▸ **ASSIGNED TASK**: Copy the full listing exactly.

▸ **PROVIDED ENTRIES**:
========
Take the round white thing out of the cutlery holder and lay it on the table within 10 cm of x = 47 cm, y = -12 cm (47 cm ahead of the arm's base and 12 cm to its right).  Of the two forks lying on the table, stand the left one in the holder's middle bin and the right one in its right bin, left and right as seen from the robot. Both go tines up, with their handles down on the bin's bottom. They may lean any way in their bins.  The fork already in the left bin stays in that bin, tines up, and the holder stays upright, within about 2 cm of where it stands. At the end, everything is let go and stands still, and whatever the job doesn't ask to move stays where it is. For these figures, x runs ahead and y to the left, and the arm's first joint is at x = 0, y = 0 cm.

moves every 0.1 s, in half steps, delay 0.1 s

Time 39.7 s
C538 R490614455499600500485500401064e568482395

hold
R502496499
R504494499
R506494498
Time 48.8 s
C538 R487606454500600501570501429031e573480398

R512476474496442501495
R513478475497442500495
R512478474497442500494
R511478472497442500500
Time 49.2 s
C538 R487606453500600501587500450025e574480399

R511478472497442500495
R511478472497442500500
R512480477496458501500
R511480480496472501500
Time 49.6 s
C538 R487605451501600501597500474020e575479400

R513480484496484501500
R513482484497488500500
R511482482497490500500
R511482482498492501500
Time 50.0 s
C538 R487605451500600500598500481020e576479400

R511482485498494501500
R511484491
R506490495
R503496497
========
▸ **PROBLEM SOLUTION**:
Take the round white thing out of the cutlery holder and lay it on the table within 10 cm of x = 47 cm, y = -12 cm (47 cm ahead of the arm's base and 12 cm to its right).  Of the two forks lying on the table, stand the left one in the holder's middle bin and the right one in its right bin, left and right as seen from the robot. Both go tines up, with their handles down on the bin's bottom. They may lean any way in their bins.  The fork already in the left bin stays in that bin, tines up, and the holder stays upright, within about 2 cm of where it stands. At the end, everything is let go and stands still, and whatever the job doesn't ask to move stays where it is. For these figures, x runs ahead and y to the left, and the arm's first joint is at x = 0, y = 0 cm.

moves every 0.1 s, in half steps, delay 0.1 s

Time 39.7 s
C538 R490614455499600500485500401064e568482395

hold
R502496499
R504494499
R506494498
Time 48.8 s
C538 R487606454500600501570501429031e573480398

R512476474496442501495
R513478475497442500495
R512478474497442500494
R511478472497442500500
Time 49.2 s
C538 R487606453500600501587500450025e574480399

R511478472497442500495
R511478472497442500500
R512480477496458501500
R511480480496472501500
Time 49.6 s
C538 R487605451501600501597500474020e575479400

R513480484496484501500
R513482484497488500500
R511482482497490500500
R511482482498492501500
Time 50.0 s
C538 R487605451500600500598500481020e576479400

R511482485498494501500
R511484491
R506490495
R503496497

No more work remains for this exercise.